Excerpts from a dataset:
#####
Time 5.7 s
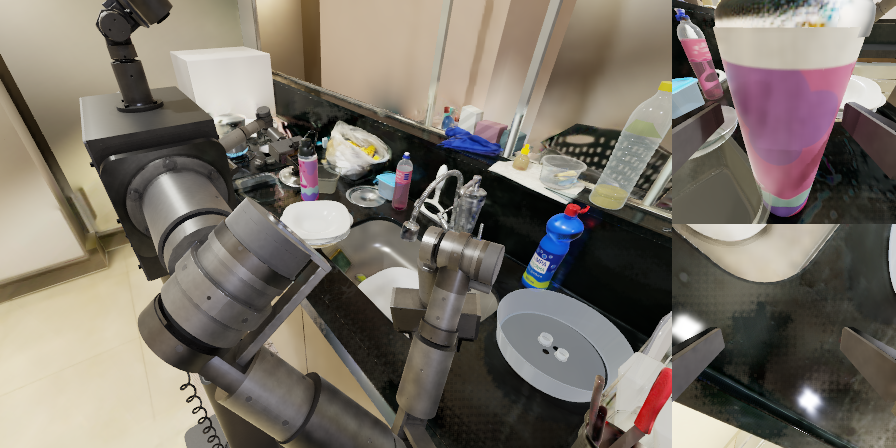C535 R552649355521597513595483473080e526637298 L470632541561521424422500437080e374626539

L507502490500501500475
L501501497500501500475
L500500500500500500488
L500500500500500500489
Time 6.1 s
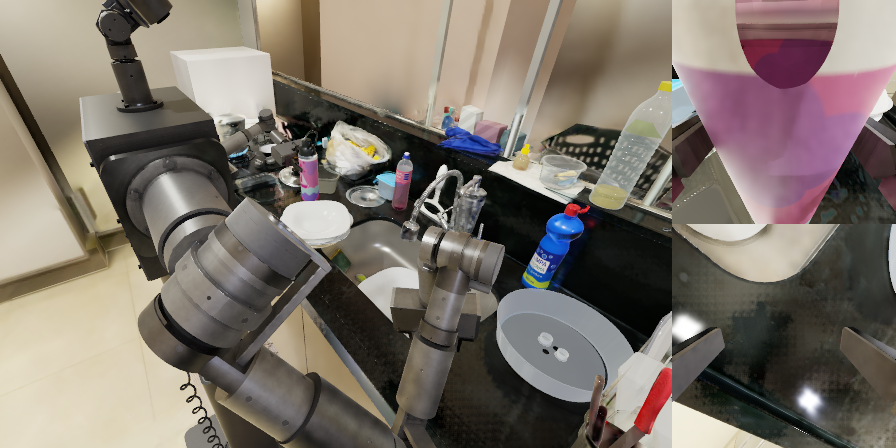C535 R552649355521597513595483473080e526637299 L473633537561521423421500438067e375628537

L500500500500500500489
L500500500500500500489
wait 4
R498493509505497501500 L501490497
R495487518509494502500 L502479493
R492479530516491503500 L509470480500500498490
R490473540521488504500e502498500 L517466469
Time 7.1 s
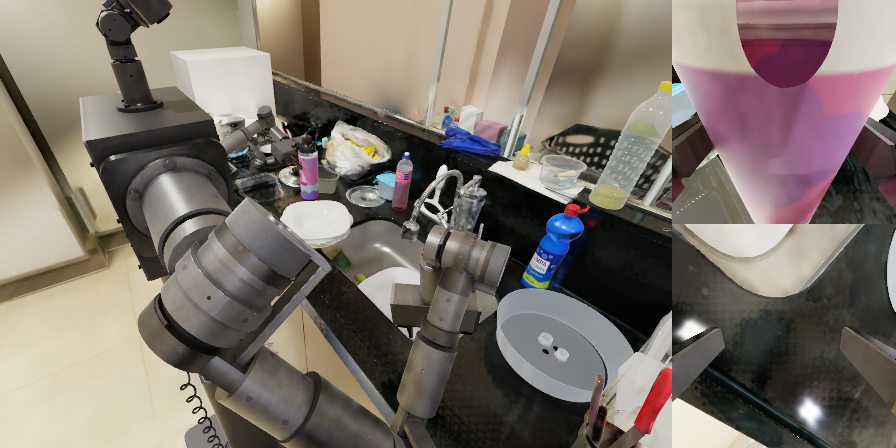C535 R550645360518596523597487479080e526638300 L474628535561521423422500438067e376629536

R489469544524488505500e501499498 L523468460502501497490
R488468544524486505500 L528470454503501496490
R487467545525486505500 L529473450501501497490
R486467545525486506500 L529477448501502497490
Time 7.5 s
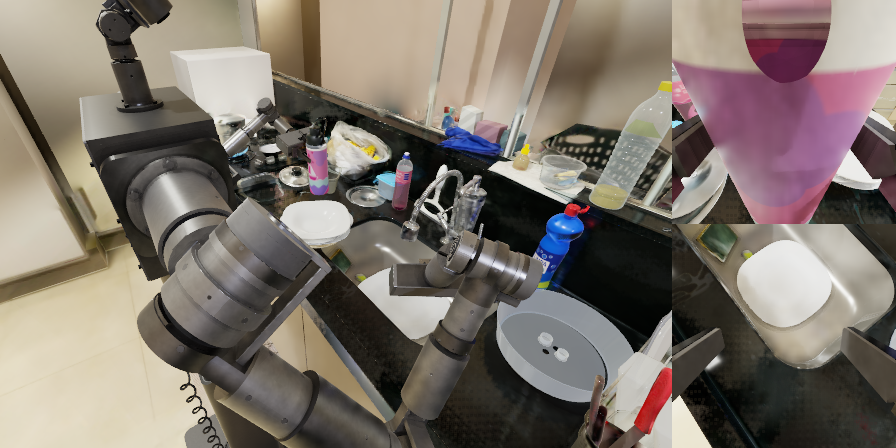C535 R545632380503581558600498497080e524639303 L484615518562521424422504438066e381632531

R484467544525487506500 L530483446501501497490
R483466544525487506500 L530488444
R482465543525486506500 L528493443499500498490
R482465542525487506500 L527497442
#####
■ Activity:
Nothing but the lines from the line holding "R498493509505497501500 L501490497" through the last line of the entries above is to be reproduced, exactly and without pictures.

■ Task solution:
R498493509505497501500 L501490497
R495487518509494502500 L502479493
R492479530516491503500 L509470480500500498490
R490473540521488504500e502498500 L517466469
Time 7.1 s
C535 R550645360518596523597487479080e526638300 L474628535561521423422500438067e376629536

R489469544524488505500e501499498 L523468460502501497490
R488468544524486505500 L528470454503501496490
R487467545525486505500 L529473450501501497490
R486467545525486506500 L529477448501502497490
Time 7.5 s
C535 R545632380503581558600498497080e524639303 L484615518562521424422504438066e381632531

R484467544525487506500 L530483446501501497490
R483466544525487506500 L530488444
R482465543525486506500 L528493443499500498490
R482465542525487506500 L527497442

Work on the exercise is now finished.